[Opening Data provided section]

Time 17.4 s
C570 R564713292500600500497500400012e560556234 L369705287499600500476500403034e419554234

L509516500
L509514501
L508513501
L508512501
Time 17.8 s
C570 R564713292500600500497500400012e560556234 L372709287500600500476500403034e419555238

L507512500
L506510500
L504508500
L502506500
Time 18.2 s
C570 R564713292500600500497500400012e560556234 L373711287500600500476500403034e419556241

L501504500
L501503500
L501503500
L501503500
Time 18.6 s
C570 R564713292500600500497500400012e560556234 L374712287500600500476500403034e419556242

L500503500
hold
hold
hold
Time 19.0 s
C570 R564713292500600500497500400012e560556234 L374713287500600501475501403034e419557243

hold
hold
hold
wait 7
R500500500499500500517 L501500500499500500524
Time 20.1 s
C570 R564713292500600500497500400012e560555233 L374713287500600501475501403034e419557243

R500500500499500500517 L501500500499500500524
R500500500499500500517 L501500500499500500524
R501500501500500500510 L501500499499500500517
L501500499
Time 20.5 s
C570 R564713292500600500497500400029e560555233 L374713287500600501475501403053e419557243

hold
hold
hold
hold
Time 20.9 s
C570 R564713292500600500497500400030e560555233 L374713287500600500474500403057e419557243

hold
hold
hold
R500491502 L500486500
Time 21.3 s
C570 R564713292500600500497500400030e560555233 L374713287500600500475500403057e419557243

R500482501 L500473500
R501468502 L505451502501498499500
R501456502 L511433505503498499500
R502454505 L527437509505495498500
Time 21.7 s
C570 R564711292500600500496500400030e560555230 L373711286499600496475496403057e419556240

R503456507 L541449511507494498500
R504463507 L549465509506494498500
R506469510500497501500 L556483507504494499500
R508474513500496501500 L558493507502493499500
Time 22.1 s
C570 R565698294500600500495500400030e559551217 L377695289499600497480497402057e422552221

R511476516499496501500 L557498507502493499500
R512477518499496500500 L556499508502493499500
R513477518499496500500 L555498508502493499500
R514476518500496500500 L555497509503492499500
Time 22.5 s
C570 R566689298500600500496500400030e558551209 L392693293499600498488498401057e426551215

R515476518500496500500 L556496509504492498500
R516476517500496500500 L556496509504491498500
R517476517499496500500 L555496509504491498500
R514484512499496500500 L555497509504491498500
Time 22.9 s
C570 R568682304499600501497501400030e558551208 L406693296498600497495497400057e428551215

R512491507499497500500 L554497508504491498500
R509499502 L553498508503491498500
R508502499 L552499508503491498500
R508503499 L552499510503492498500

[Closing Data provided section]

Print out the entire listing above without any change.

Time 17.4 s
C570 R564713292500600500497500400012e560556234 L369705287499600500476500403034e419554234

L509516500
L509514501
L508513501
L508512501
Time 17.8 s
C570 R564713292500600500497500400012e560556234 L372709287500600500476500403034e419555238

L507512500
L506510500
L504508500
L502506500
Time 18.2 s
C570 R564713292500600500497500400012e560556234 L373711287500600500476500403034e419556241

L501504500
L501503500
L501503500
L501503500
Time 18.6 s
C570 R564713292500600500497500400012e560556234 L374712287500600500476500403034e419556242

L500503500
hold
hold
hold
Time 19.0 s
C570 R564713292500600500497500400012e560556234 L374713287500600501475501403034e419557243

hold
hold
hold
wait 7
R500500500499500500517 L501500500499500500524
Time 20.1 s
C570 R564713292500600500497500400012e560555233 L374713287500600501475501403034e419557243

R500500500499500500517 L501500500499500500524
R500500500499500500517 L501500500499500500524
R501500501500500500510 L501500499499500500517
L501500499
Time 20.5 s
C570 R564713292500600500497500400029e560555233 L374713287500600501475501403053e419557243

hold
hold
hold
hold
Time 20.9 s
C570 R564713292500600500497500400030e560555233 L374713287500600500474500403057e419557243

hold
hold
hold
R500491502 L500486500
Time 21.3 s
C570 R564713292500600500497500400030e560555233 L374713287500600500475500403057e419557243

R500482501 L500473500
R501468502 L505451502501498499500
R501456502 L511433505503498499500
R502454505 L527437509505495498500
Time 21.7 s
C570 R564711292500600500496500400030e560555230 L373711286499600496475496403057e419556240

R503456507 L541449511507494498500
R504463507 L549465509506494498500
R506469510500497501500 L556483507504494499500
R508474513500496501500 L558493507502493499500
Time 22.1 s
C570 R565698294500600500495500400030e559551217 L377695289499600497480497402057e422552221

R511476516499496501500 L557498507502493499500
R512477518499496500500 L556499508502493499500
R513477518499496500500 L555498508502493499500
R514476518500496500500 L555497509503492499500
Time 22.5 s
C570 R566689298500600500496500400030e558551209 L392693293499600498488498401057e426551215

R515476518500496500500 L556496509504492498500
R516476517500496500500 L556496509504491498500
R517476517499496500500 L555496509504491498500
R514484512499496500500 L555497509504491498500
Time 22.9 s
C570 R568682304499600501497501400030e558551208 L406693296498600497495497400057e428551215

R512491507499497500500 L554497508504491498500
R509499502 L553498508503491498500
R508502499 L552499508503491498500
R508503499 L552499510503492498500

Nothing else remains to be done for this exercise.